Foto: Thaís Monteiro | @thaclicando | Glow Pop Brasil
Gilberto Gil está se despedindo dos palcos, mas sua música continua ecoando como se o tempo não tivesse pressa. Na noite de sábado, a Farmasi Arena foi palco de mais um capítulo emocionante da turnê Tempo Rei, que vem percorrendo o país como um verdadeiro rito de celebração à vida e à obra do artista. Um dos maiores nomes da música brasileira, Gil já havia passado pelo local em apresentações marcantes no final de semana anterior, e dessa vez voltou ainda mais imponente. Entre homenagens e surpresas, como as participações de Marisa Monte e Lulu Santos nos shows anteriores, a noite de ontem ficou marcada pela presença da Cantora Anitta.


Com alguns minutos de atraso, Gil começou o show por volta de 20:40h, com a música “Palco”, como quem já anuncia que está no centro da história. Na sequência, “Tempo Rei” soou como uma reverência ao tempo vivido, ao tempo que resta, e ao tempo que a música eterniza. Gil fez jus ao título da turnê e entregou um repertório que costura décadas de trajetória com sutileza e força.
Os arranjos ganharam corpo com a presença familiar que o acompanha: filhos, netos, músicos que compartilham não só sangue, mas uma sintonia rara e ancestral. A troca entre eles no palco é milenar, como se cada nota fosse herdada e reimaginada ao mesmo tempo.

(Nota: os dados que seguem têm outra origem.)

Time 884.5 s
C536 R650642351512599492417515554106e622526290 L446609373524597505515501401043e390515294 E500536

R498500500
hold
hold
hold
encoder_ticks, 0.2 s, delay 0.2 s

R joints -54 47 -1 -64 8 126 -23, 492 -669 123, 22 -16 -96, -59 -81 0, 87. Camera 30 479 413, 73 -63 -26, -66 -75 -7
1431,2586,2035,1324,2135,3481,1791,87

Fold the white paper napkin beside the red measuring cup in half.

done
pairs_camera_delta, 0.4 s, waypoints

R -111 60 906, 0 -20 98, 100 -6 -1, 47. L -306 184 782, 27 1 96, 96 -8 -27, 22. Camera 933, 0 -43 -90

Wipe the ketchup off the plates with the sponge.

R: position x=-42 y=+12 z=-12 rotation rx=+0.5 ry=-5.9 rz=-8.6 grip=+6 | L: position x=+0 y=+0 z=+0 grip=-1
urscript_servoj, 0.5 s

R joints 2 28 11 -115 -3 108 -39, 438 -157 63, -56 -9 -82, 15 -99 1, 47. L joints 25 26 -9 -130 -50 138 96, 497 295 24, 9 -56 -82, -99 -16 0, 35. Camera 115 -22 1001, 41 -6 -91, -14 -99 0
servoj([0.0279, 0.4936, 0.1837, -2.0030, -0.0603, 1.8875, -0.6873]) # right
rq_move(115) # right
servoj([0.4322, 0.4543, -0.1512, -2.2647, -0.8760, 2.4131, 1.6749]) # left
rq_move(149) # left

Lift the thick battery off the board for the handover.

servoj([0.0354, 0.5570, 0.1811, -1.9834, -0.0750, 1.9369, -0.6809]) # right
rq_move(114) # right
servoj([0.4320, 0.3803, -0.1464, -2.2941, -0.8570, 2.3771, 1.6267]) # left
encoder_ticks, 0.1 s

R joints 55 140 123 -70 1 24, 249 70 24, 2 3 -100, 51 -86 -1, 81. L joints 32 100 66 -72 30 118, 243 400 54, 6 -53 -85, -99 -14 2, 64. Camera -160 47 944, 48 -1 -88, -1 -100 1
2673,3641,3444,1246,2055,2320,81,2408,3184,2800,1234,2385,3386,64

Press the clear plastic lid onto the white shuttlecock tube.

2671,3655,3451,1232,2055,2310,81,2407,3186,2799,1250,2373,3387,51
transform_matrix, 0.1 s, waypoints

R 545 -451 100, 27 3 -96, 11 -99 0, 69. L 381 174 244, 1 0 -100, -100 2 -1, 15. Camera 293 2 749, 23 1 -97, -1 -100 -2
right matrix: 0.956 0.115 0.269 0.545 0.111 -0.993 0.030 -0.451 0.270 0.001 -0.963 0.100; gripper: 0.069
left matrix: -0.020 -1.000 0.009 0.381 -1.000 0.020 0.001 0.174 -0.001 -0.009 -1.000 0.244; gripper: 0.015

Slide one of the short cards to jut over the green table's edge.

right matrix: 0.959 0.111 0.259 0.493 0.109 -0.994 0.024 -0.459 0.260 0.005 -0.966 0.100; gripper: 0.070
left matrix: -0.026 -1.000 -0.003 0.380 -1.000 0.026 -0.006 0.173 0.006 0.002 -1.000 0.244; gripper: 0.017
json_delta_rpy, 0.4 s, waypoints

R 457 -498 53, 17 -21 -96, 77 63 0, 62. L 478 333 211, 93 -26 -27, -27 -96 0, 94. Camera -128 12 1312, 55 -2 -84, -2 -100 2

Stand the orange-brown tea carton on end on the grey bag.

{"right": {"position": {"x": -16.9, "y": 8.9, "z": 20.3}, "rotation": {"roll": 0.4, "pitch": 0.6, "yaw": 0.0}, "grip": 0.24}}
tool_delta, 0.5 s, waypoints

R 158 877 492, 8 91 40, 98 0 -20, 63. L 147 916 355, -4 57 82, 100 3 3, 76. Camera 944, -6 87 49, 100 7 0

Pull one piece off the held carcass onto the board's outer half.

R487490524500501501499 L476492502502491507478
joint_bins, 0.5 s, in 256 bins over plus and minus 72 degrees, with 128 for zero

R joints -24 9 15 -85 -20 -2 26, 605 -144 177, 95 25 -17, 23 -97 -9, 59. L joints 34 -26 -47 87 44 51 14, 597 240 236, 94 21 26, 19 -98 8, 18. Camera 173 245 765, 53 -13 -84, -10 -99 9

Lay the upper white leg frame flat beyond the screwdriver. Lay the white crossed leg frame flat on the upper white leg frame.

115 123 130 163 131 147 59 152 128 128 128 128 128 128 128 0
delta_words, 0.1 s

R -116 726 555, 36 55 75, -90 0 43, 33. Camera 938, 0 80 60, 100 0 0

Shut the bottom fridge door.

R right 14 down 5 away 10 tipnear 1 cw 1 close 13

Foi então que o tempo nos puxou de volta para os anos 60. “Domingo no Parque” trouxe imagens da Tropicália nos telões, Gil mais uma vez nos lembrando que foi um dos pilares desse movimento que moldou a música brasileira. A canção, que integrou seu primeiro disco e também o antológico Tropicália ou Panis et Circencis, serviu de ponte para “Cálice”, feita em parceria com Chico Buarque. Antes dos primeiros versos, o telão exibiu um depoimento de Chico, lembrando como nasceu a amizade e a aliança musical de mais de 50 anos. Cálice, com sua potência simbólica, voltou a silenciar a censura, agora pelos aplausos fortes do público.
Na sequência, “Back in Bahia”, “Refazenda” e “Refavela” reafirmaram a habilidade única de Gil em unir raízes e modernidade. A plateia acompanhava cada acorde com emoção, dançando, cantando e sorrindo. Um show de quase duas horas e meia que mais parecia uma aula-viva sobre o poder da música de atravessar o tempo e nos manter de pé. O momento de “Realce”, coroado com um chuvisco de fogos, deu ainda mais brilho à celebração.
Em seguida, Gil desligou a guitarra elétrica e entrou num instante mais íntimo. Só voz e violão. Vieram então “Drão”, “Estrela” e “Esotérico”, esta última, uma das composições mais cultuadas de seu repertório, imortalizada por nomes como Gal Costa e Caetano Veloso. O silêncio respeitoso da plateia nesse trecho foi tão poderoso quanto os aplausos.


Mas logo o artista oltou à guitarra e retomou a energia com “Expresso 2222” e “Andar com Fé”. E aí, o momento mais inesperado da noite: Anitta subiu ao palco. Juntos, cantaram “Funk-se quem puder” e Aquele Abraço. Um encontro simbólico entre gerações — o ícone da MPB e a força pop contemporânea dividindo o palco, provando que a música de Gil ultrapassa estilos e idades.


Para o bis, Esperando na Janela, em versão cheia de axé e calor, antecedeu o fechamento apoteótico com Toda Menina Baiana. Papel picado no ar, todo mundo pulando e cantando junto. Era impossível não sorrir.

Gilberto Gil se despede, mas deixa um legado que não se apaga. E na Farmasi Arena, ontem, ele fez questão de lembrar: o tempo pode passar, mas o rei continua em cena.